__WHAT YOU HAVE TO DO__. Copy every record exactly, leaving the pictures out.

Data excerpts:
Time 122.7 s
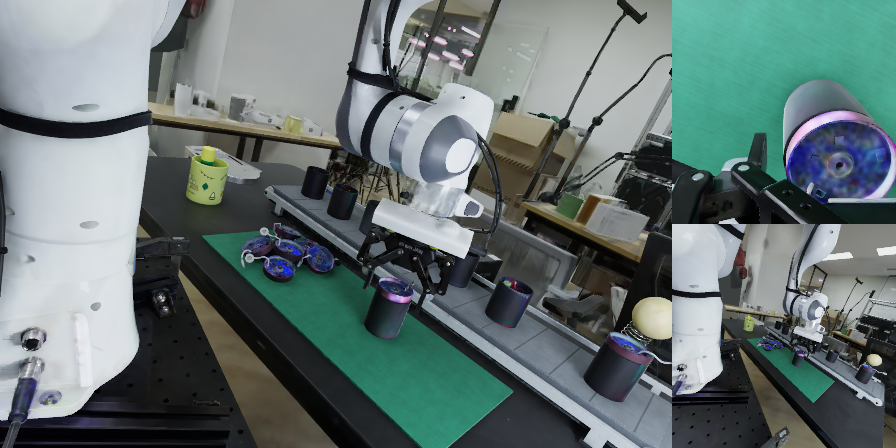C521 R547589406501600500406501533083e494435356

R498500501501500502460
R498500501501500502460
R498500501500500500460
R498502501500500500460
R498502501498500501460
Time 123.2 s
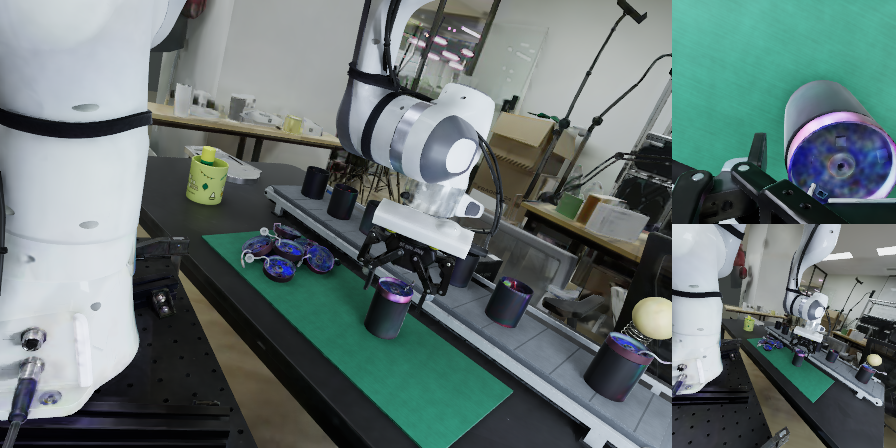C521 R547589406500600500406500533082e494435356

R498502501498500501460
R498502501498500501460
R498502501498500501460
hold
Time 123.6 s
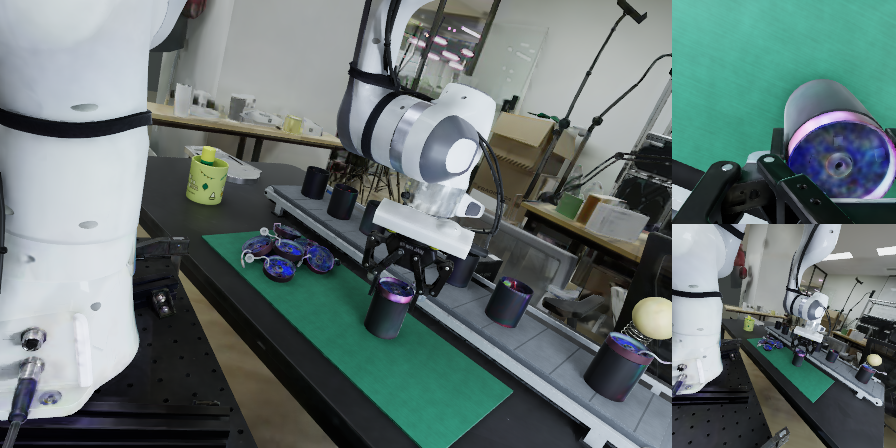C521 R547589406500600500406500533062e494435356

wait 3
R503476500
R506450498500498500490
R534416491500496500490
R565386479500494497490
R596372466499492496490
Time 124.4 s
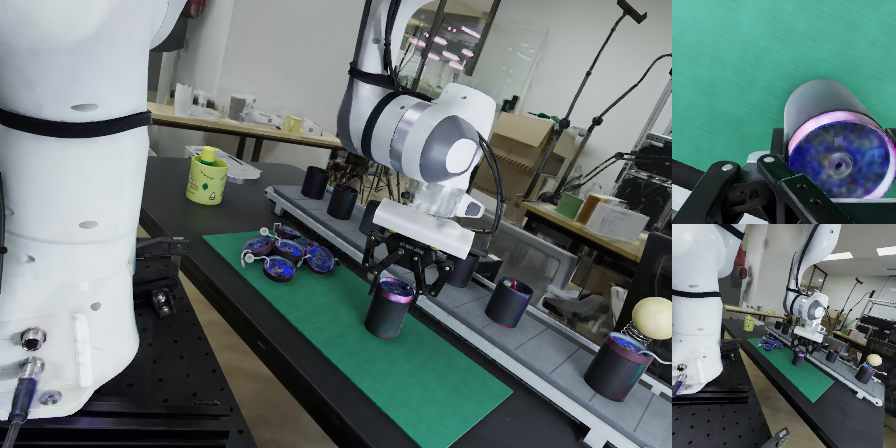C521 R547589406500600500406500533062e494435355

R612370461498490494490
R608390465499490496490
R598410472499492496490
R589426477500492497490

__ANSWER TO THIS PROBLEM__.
Time 122.7 s
C521 R547589406501600500406501533083e494435356

R498500501501500502460
R498500501501500502460
R498500501500500500460
R498502501500500500460
R498502501498500501460
Time 123.2 s
C521 R547589406500600500406500533082e494435356

R498502501498500501460
R498502501498500501460
R498502501498500501460
hold
Time 123.6 s
C521 R547589406500600500406500533062e494435356

wait 3
R503476500
R506450498500498500490
R534416491500496500490
R565386479500494497490
R596372466499492496490
Time 124.4 s
C521 R547589406500600500406500533062e494435355

R612370461498490494490
R608390465499490496490
R598410472499492496490
R589426477500492497490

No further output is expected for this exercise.